Tuesday, September 16, 2008

Morning Routines

As school starts back all across the country, it is important to establish routines for your child, whether they are adopted or biological children! It's imperative to begin the year off in a positive way, being prepared for the school day. The morning routine actually starts the night before. Feel free to add your comments.

The night before, pack the book bag with all needed items for the next day, such as homework, supplies, permission slips, etc.

Check to make sure all homework is completed. Go over as needed. (Has anyone else noticed that homework is mounting and getting harder each year??)

Prepare lunch or give lunch money the night before.

Have your child pick out his/her clothes for the next day. As they are getting out their jammies, have them go ahead and pick out something special to wear to school.

Establish a regular bedtime--Children need more sleep than adults, and the lack of sleep will show in their behavior and school performance.

Have a regular wake up time each morning.

Establish a morning routine. Lots of parents get creative and develop charts, with stickers or smiley faces. Let your child check off each task, such as getting dressed, brushing teeth, having breakfast, etc.

These are just a few ideas to get you started. It's especially important for children who have been adopted to have routines and structure. Knowing what to expect will help your child adjust to his/her new environment.

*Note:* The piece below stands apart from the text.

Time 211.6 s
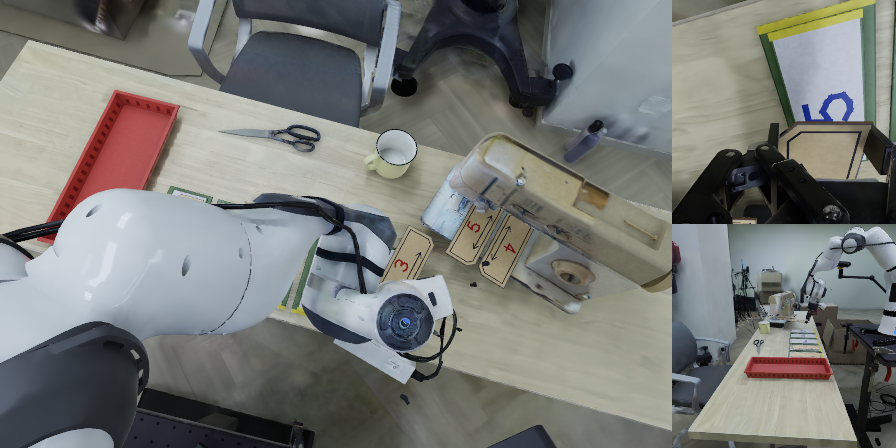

Tuesday, September 9, 2008

Why adopt an older child?

As an adult, think about your favorite holiday and how you celebrate your happiest occasions. I bet that family comes to mind. How often do we get together with extended family members for Thanksgiving dinner, Christmas morning exchange and birthday celebrations. Did you bring your significant other home to "meet the family"? Did you/Do you get daily or weekly phone calls from Mom and Dad checking in on you?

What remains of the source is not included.